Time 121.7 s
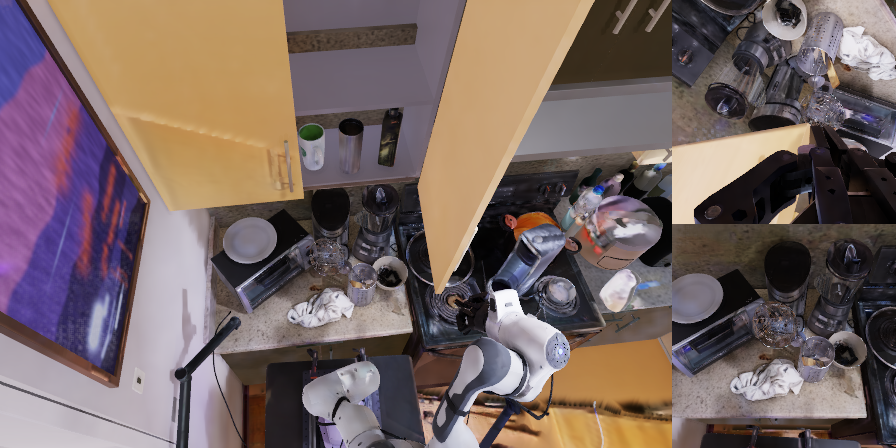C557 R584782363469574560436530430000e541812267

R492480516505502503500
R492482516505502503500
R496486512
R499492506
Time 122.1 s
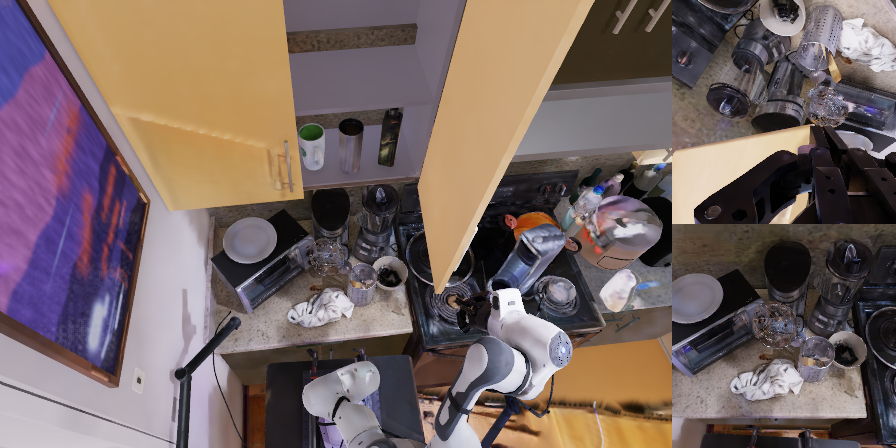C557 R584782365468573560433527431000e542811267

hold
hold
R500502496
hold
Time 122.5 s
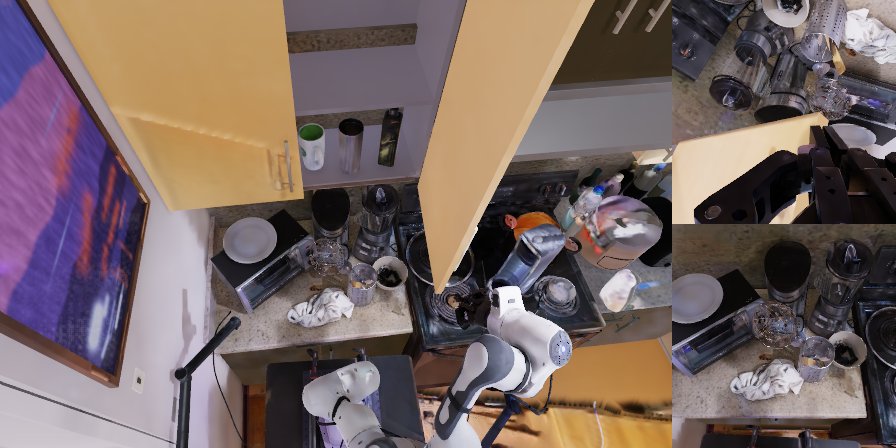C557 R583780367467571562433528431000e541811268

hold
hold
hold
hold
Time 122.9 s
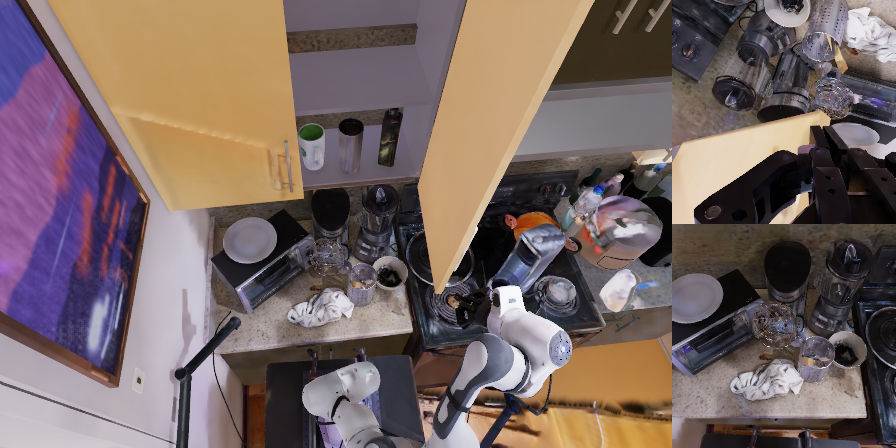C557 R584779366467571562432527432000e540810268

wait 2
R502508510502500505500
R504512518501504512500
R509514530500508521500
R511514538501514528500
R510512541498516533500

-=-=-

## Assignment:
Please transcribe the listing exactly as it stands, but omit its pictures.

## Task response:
Time 121.7 s
C557 R584782363469574560436530430000e541812267

R492480516505502503500
R492482516505502503500
R496486512
R499492506
Time 122.1 s
C557 R584782365468573560433527431000e542811267

hold
hold
R500502496
hold
Time 122.5 s
C557 R583780367467571562433528431000e541811268

hold
hold
hold
hold
Time 122.9 s
C557 R584779366467571562432527432000e540810268

wait 2
R502508510502500505500
R504512518501504512500
R509514530500508521500
R511514538501514528500
R510512541498516533500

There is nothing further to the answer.